Information from the team at the UK Web Archive, the Library's premier resource of archived UK websites

The UK Web Archive, the Library's premier resource of archived UK websites

2 posts from March 2019

29 March 2019

Collecting Interactive Fiction

Intro
Works of interactive fiction are  stories where the reader/player can guide or affect the narrative in some way. This can be through turning to a specific page as in 'Choose Your Own Adventure', or clicking a link or typing text in digital works. 

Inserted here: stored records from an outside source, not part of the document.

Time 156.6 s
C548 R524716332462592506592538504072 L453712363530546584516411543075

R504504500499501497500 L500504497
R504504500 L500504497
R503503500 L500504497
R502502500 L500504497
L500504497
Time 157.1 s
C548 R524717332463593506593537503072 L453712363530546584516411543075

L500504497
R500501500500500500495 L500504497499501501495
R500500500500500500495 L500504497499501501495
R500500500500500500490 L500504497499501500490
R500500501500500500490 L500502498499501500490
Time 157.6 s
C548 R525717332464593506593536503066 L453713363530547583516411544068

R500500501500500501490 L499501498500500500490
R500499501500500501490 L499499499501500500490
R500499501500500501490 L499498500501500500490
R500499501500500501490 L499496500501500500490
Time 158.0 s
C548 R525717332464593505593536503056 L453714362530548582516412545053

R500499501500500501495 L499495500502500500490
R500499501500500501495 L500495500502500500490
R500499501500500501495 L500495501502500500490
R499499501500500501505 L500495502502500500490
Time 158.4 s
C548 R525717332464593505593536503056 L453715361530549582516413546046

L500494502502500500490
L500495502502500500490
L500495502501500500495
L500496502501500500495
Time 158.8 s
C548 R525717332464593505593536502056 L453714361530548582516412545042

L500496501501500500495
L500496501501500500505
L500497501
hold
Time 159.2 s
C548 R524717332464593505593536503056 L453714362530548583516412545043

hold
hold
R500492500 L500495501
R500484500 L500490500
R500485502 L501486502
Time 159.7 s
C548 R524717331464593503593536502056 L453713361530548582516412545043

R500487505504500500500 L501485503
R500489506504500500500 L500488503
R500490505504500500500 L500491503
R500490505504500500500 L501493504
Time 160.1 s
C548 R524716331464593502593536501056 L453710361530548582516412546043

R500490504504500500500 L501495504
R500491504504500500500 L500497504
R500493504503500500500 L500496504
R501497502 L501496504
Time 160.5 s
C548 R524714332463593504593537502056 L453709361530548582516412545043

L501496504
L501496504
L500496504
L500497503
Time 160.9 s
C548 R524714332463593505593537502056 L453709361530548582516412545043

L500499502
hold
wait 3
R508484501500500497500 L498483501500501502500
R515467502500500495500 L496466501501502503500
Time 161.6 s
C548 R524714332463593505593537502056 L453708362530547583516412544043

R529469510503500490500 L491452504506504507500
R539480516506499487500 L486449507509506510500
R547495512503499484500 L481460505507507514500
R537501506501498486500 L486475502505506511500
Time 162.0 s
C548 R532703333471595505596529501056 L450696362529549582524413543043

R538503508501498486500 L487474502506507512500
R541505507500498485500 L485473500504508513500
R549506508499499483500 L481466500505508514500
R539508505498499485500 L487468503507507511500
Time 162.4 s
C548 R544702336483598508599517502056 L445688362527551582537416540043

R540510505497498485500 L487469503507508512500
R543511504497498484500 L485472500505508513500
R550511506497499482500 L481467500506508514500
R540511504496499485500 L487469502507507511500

Archiving Interactive Fiction
Attempts to archive UK-made interactive fiction began with an exploration of the affordances of a couple of different tools. The British Library’s own ACT (Annotation Curation Tool), and Rhizome’s WebRecorder. ACT is a system which interfaces with the Internet Archive’s Heritrix crawl engine to provide large scale captures of the UK Web. Webrecorder instead focusses on much smaller scale, higher fidelity captures which include video, audio and other multimedia content. All types of interactive fiction (parser, hypertext, choice-based and multimodal) were tested with both ACT and Webrecorder in order to determine tools which were best suited to which types of content. It should be noted that this project is experimental and ongoing, and as a result, all assertions and suggestions made here are provisional and will not necessarily affect or influence Library collection policy or the final collection. As yet, Webrecorder files do not form part of standard Library collections.

Cat_Simulator

For most parser-based works (those made with Inform 7), Webrecorder appears to work best. It is generally more time-consuming to obtain captures in Webrecorder than in ACT as each page element has to be clicked manually (or at least, the top level page in each branch must be visited) in order to create a fully replayable record. However, this is not the case with most Inform 7 works. For the vast majority, visiting the title page and pressing space bar was sufficient to capture the entire work. The works are then fully replayable in the capture, with users able to type any valid commands in any order. ACT failed to capture most parser works, but there were some successes. For example, Elizabeth Smyth’s Inform 7 game 1k Cupid was fully replayable in ACT, while Robin Johnson’s custom-made Aunts and Butlers also retained full functionality. Unfortunately, games made with Quest failed to capture with either tool.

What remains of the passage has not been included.